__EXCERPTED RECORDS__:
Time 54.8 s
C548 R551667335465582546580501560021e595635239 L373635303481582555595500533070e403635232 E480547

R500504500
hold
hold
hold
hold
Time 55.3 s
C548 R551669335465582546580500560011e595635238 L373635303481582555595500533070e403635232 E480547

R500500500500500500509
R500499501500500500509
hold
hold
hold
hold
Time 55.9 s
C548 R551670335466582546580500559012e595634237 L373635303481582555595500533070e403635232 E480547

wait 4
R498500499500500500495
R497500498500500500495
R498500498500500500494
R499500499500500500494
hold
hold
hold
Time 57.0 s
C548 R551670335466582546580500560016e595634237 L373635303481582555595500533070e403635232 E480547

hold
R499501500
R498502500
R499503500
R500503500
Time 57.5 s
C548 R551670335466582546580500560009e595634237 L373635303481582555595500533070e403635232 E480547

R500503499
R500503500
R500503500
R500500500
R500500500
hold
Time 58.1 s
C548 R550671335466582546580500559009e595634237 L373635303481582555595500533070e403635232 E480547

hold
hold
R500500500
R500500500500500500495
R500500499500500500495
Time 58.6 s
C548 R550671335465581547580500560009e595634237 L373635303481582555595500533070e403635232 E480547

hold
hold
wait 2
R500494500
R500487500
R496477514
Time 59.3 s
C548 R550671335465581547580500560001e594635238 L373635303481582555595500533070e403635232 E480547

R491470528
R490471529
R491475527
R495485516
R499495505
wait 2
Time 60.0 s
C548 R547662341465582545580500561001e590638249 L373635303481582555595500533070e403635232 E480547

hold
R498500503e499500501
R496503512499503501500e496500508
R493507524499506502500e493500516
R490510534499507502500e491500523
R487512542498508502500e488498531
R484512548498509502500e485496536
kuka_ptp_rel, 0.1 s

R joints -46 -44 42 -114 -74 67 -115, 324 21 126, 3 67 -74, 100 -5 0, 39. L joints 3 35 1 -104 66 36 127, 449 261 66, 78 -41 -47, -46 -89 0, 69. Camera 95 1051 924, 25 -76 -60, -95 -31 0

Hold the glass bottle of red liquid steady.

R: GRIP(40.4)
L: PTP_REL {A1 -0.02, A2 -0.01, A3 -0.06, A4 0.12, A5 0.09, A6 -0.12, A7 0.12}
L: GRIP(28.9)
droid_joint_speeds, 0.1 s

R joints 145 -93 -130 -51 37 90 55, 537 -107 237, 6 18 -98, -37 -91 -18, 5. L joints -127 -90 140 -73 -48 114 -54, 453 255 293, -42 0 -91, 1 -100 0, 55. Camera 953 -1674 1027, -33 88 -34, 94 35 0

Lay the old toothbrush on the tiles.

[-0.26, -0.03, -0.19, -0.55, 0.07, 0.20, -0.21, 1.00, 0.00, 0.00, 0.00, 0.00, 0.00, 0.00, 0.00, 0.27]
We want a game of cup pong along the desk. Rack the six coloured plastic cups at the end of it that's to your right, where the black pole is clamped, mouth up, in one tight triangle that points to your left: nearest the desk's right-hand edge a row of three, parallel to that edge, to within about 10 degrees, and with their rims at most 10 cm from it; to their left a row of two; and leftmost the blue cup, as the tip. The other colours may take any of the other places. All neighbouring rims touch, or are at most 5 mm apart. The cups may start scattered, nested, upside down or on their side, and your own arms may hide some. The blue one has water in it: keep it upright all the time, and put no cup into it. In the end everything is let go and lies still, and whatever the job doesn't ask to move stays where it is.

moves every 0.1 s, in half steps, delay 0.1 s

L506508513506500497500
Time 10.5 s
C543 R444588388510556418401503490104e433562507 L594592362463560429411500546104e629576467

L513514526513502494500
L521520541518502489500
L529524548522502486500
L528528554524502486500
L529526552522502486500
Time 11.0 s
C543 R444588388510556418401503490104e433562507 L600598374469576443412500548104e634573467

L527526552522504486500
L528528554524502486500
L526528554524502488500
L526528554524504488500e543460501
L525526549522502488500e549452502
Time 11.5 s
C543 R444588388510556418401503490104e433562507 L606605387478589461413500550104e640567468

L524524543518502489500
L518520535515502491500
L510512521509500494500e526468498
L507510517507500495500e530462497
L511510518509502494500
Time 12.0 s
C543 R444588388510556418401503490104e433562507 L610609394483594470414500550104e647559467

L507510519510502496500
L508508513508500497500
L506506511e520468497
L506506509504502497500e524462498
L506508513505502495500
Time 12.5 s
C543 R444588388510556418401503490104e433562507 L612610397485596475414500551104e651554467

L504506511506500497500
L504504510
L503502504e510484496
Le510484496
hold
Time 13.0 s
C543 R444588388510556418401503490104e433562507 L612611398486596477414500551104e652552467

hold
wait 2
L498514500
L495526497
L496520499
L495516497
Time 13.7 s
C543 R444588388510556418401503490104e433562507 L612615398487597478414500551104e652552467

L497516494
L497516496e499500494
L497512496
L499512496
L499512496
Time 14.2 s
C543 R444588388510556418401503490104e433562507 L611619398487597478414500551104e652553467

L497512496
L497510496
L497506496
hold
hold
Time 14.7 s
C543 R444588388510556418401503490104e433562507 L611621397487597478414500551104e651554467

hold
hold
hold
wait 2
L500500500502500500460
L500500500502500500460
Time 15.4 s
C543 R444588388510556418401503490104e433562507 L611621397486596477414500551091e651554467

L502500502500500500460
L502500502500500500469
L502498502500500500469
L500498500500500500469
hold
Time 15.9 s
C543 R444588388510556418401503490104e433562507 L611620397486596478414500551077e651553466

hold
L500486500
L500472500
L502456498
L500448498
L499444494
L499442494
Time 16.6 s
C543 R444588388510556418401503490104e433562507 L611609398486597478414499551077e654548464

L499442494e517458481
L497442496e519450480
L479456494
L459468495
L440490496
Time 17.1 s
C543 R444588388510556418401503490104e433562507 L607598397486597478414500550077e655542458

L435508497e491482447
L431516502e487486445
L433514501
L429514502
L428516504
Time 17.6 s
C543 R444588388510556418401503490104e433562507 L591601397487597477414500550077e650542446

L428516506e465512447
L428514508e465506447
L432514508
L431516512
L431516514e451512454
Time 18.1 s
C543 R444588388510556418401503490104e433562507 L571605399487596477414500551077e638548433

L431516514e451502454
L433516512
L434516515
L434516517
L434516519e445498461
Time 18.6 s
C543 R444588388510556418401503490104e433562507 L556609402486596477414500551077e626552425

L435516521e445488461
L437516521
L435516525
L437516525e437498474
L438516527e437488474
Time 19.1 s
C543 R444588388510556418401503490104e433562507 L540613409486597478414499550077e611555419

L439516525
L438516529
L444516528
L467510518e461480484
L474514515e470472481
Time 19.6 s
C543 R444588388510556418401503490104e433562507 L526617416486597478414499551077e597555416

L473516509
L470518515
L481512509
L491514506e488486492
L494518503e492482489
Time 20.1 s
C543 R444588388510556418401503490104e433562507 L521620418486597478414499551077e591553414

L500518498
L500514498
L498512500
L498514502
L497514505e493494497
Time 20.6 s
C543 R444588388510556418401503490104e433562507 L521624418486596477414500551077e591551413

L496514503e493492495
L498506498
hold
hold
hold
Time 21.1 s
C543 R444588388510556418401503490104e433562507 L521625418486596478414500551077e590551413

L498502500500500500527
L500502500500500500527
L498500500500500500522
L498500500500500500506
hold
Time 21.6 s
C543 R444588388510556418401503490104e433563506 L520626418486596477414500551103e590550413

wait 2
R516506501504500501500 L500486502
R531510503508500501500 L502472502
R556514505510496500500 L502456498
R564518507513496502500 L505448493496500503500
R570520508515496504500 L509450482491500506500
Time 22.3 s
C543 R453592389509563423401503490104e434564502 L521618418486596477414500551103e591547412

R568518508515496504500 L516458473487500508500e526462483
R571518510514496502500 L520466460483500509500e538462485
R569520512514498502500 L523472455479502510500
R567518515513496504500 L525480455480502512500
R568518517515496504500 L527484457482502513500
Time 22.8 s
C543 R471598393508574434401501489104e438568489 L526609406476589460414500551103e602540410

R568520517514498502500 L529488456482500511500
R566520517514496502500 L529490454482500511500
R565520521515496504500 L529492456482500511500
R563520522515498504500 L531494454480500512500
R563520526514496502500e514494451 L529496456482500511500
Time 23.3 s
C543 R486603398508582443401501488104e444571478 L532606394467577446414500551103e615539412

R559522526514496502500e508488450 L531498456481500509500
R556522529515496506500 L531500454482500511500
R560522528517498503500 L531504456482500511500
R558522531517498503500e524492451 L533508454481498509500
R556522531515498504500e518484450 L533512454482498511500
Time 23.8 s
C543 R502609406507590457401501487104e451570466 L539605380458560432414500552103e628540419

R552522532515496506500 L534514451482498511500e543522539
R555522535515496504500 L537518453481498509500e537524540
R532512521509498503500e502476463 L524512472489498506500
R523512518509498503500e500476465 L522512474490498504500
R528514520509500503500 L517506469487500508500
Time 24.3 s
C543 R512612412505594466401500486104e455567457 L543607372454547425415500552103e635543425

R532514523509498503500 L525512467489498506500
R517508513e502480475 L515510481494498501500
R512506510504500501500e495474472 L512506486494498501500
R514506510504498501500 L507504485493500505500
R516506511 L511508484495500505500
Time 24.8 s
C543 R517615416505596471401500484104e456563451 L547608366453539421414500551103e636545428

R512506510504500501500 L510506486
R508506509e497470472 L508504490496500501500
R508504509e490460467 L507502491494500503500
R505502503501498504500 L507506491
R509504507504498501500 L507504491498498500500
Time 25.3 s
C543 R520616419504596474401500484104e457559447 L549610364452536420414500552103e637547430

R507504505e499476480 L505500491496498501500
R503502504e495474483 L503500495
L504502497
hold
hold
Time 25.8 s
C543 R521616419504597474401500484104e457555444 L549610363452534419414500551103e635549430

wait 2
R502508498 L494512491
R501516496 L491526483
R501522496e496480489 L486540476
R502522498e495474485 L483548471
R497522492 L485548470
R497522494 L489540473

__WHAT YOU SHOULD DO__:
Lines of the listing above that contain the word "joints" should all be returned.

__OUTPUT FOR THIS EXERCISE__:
R joints -46 -44 42 -114 -74 67 -115, 324 21 126, 3 67 -74, 100 -5 0, 39. L joints 3 35 1 -104 66 36 127, 449 261 66, 78 -41 -47, -46 -89 0, 69. Camera 95 1051 924, 25 -76 -60, -95 -31 0
R joints 145 -93 -130 -51 37 90 55, 537 -107 237, 6 18 -98, -37 -91 -18, 5. L joints -127 -90 140 -73 -48 114 -54, 453 255 293, -42 0 -91, 1 -100 0, 55. Camera 953 -1674 1027, -33 88 -34, 94 35 0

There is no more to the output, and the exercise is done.